Source: Washington Times
BUENOS AIRES — Off the coast of Rio de Janeiro — below a mile of water and two miles of shifting rock, sand and salt — is an ultradeep sea of oil that could turn Brazil into the world’s fourth-largest oil producer, behind Russia, Saudi Arabia and the United States.
The country’s state-controlled oil company, Petrobras, expects to pump 4.9 million barrels a day from the country’s oil fields by 2020, with 40 percent of that coming from the seabed. One and a half million barrels will be bound for export markets.
The United States wants it, but China is getting it.
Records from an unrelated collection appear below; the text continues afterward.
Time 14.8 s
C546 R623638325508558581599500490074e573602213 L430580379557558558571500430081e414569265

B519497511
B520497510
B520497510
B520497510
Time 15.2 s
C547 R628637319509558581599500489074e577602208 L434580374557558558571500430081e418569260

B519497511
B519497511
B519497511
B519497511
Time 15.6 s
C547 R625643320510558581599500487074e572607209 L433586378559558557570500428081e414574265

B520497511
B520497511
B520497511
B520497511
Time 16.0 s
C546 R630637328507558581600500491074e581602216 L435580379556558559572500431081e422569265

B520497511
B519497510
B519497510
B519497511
Less than a month after President Obama visited Brazil in March to make a pitch for oil, Brazilian President Dilma Rousseff was off to Beijing to sign oil contracts with two huge state-owned Chinese companies.
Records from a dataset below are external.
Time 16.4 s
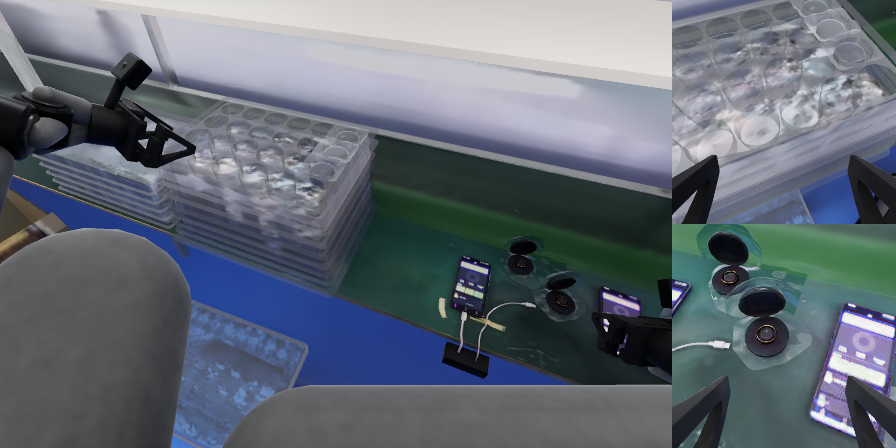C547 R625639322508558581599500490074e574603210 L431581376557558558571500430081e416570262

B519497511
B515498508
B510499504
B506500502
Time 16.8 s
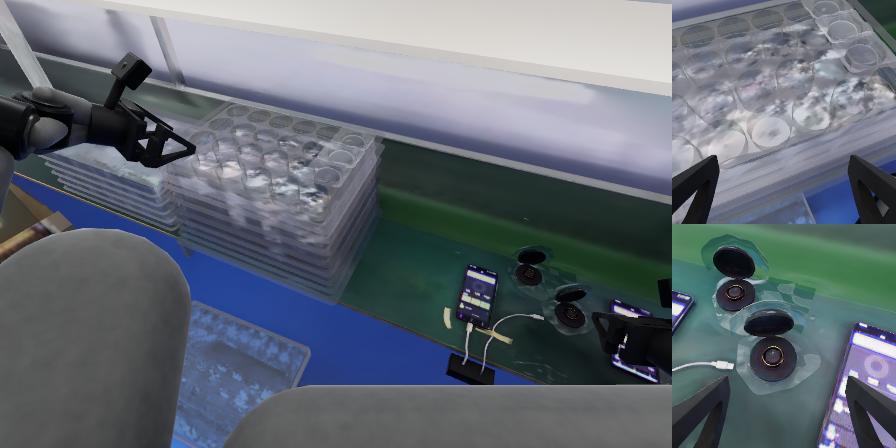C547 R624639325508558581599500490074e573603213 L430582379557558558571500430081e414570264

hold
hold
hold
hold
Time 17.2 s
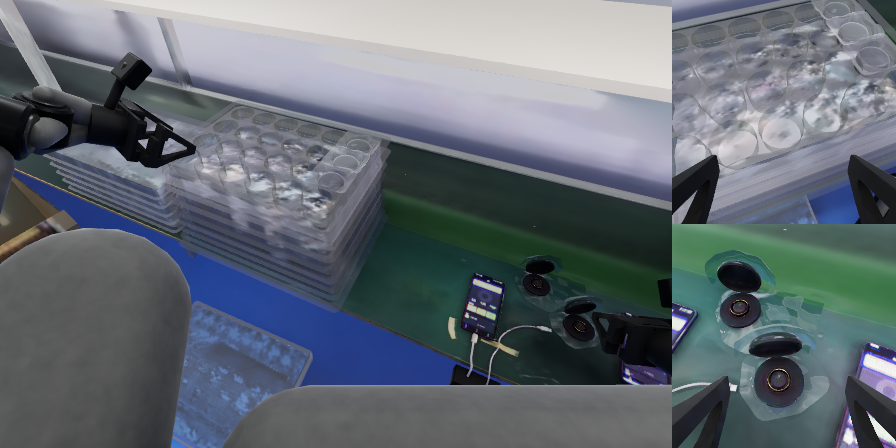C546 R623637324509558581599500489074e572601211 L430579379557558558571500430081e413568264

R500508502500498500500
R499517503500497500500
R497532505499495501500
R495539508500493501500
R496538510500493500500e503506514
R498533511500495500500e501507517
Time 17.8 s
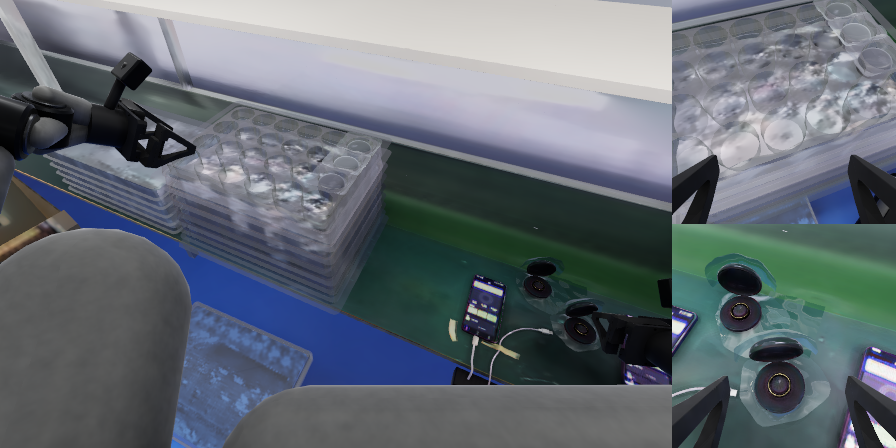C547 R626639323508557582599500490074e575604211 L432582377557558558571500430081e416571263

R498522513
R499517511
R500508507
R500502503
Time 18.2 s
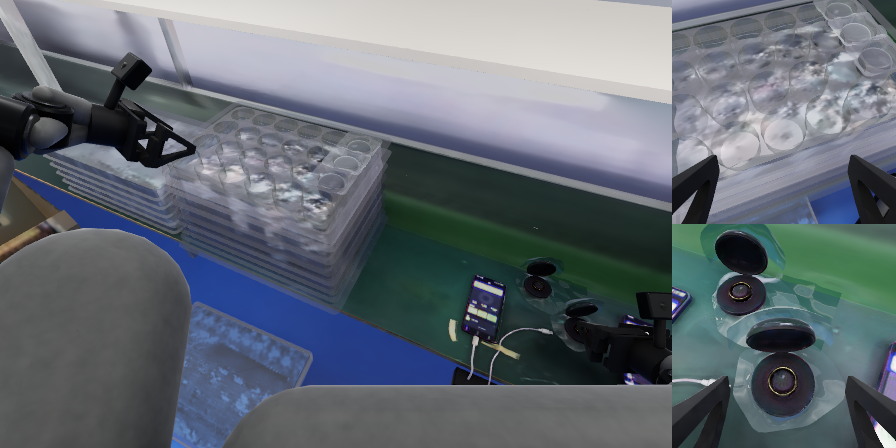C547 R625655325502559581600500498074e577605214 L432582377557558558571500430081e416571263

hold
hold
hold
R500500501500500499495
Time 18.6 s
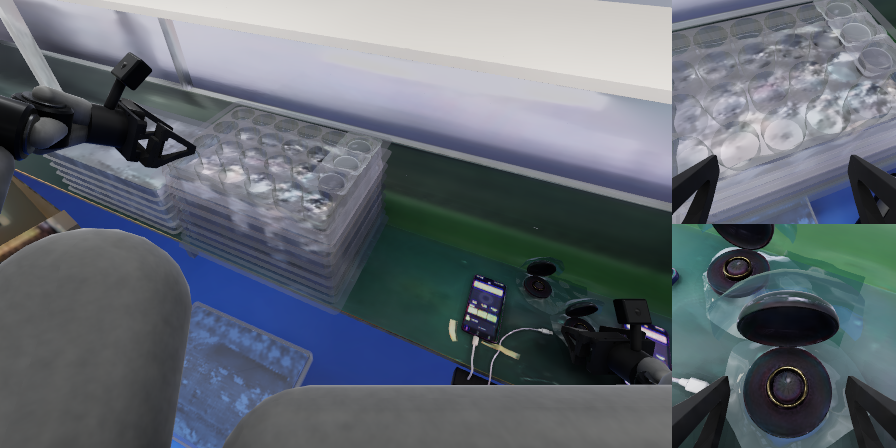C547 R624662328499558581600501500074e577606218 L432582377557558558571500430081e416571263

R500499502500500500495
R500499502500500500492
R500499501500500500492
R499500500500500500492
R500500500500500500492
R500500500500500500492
The deals are part of a growing oil relationship between the two countries that, thanks to a series of billion-dollar agreements, is giving China greater influence over Brazil’s oil frontier.
Chinese oil companies are pushing to meet mandatory expansion targets by inking deals across Africa and Latin America, but they are especially interested in Brazil.
“With the Lula and Carioca discoveries alone, Brazil added a possible 38 billion barrels of estimated recoverable oil,” said Luis Giusti, a former president of Venezuela’s state oil company, PDVSA, referring to the new Brazilian oil fields.